We take bloods from PICCs using similar protocols as discussed as above. However we are told it depends what size the PICC is. Only able to use it for blood draws if it is greater thatn a size 3 french. If it is smaller than that we always have to have fluids running...which is a real pain for the patient being attached to fluids the whole of their hosp stay.

Quote
Originally posted by Tory

... Some RN's abide by this and have lab stick the patient for labs. Other RN's draw blood from the PICC reason being,....they don't have any veins to begin with (which is why they have the PICC). I would like to get your opinion on this.

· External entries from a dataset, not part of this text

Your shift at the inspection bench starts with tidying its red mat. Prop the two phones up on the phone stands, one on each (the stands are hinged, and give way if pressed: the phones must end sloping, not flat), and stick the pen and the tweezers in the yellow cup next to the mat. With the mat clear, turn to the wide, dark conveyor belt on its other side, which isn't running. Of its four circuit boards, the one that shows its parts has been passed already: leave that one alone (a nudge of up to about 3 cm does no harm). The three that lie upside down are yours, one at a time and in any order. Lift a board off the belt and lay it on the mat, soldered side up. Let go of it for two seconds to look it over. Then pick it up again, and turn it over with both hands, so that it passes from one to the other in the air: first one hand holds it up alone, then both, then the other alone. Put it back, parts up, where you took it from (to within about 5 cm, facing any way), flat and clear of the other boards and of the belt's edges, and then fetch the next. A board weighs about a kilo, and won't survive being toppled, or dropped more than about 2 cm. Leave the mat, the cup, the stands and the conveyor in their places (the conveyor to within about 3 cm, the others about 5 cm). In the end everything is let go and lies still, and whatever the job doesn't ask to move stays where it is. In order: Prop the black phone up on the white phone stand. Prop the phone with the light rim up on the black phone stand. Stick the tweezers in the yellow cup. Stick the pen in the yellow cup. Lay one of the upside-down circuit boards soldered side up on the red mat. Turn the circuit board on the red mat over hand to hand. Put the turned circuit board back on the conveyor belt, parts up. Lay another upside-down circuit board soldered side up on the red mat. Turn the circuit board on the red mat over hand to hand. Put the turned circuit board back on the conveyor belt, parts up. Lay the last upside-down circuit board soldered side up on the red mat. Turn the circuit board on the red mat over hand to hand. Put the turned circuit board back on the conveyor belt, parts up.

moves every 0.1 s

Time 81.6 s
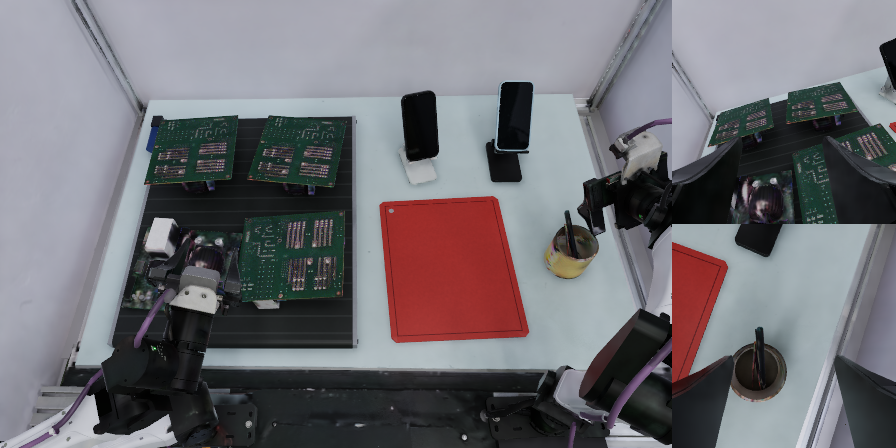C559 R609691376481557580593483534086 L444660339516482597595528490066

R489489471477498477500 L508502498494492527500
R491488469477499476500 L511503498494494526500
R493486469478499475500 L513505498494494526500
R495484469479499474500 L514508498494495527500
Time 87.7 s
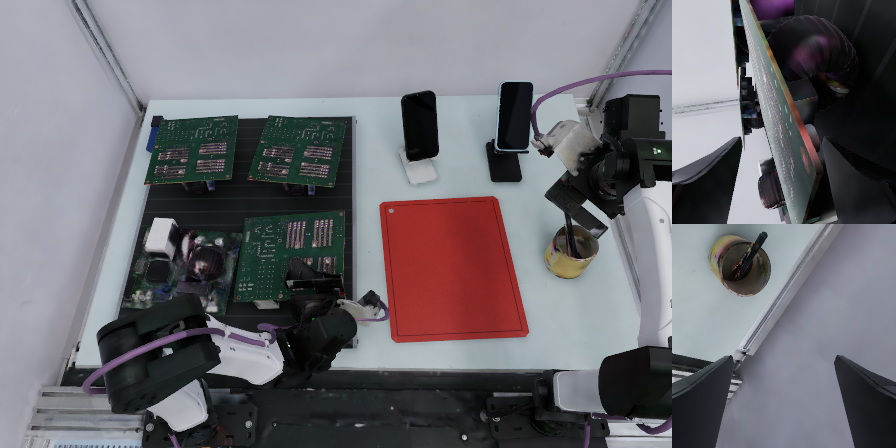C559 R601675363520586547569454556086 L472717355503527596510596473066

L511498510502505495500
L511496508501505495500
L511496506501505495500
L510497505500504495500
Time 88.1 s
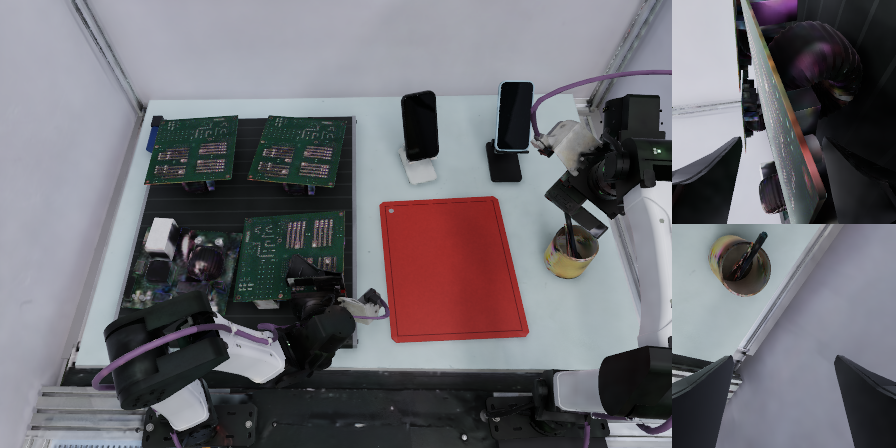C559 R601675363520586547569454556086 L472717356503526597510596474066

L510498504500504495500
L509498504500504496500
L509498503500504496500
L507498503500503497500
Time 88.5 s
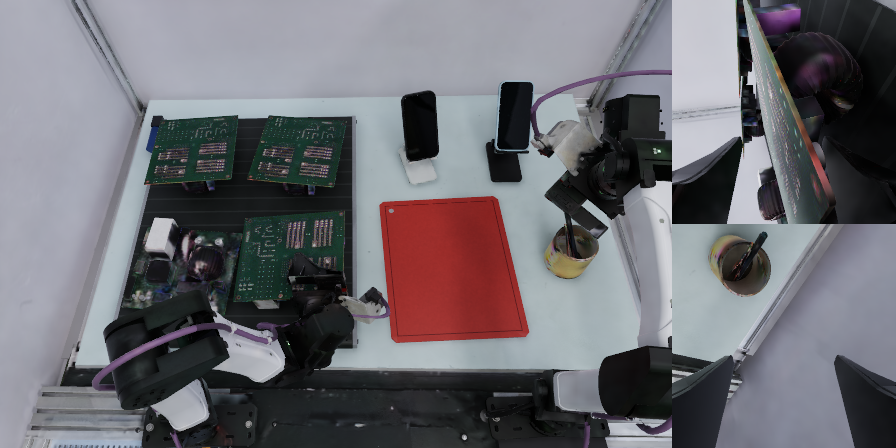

I am a fairly new grad and have made waves with this. I used to draw blood from them until I learned the drs said not to. So now I refuse to do it and have lab do it (often times they are unable to get enough blood or can't find a good vein). Just curious. Thanks!

Is it like this with other procedures on your unit...I mean doesn't anyone follow a protocol, or do they all just "do their own thing?" If the protocol for any procedure isn't clear, is their a unit or nursing educator at your instituion whose job it is to review this sort of thing? Have you discussed it with your manager?

Quote
Originally posted by Sleepyeyes

We are not allowed to draw from a PICC when the pt has a heparin gtt, for obvious reasons.

Why not? The reason isn't obvious to me! I would think you would not want to do a peripheral draw on a pt. receiving heparin, because they are much more likely to bleed from the puncture site and get a hematoma!

Of course, you would have to disconnect the drip to do the draw, flush pre and post, then reconnect. That would keep the heparin from contaminating the sample(s) drawn.

In the community we use heparin for 2 things 1) Hepalean is used to flush central lines (usually 10 cc NS, then 3 cc Hepalean) and 2) Fragmin (low molecular wt. heparin) is given to pts. with DVT's by s.c. injection. We don't do heparin drips, so maybe there's something I don't know here....

i've inserted a few picc lines and do use them to draw blood with 10 cc syringe; BUT the problem i've noticed is other nurses aren't heparinizing the lines after draws. this is important with small lumen caths. i've noticed younger nurses seem to think heparin flush solutions are dangerous. they are misimformed by misimformed teachers. SASH used to be the norm and was and is effective, but hospitals have switched to ns flushes only for the primary purpose of cost-savings. sure are alot of clooted lines these days?????

i've inserted a few picc lines and do use them to draw blood with 10 cc syringe; BUT the problem i've noticed is other nurses aren't heparinizing the lines after draws. this is important with small lumen caths. i've noticed younger nurses seem to think heparin flush solutions are dangerous. they are misimformed by misimformed teachers. SASH used to be the norm and was and is effective, but hospitals have switched to ns flushes only for the primary purpose of cost-savings. sure are alot of clooted lines these days?????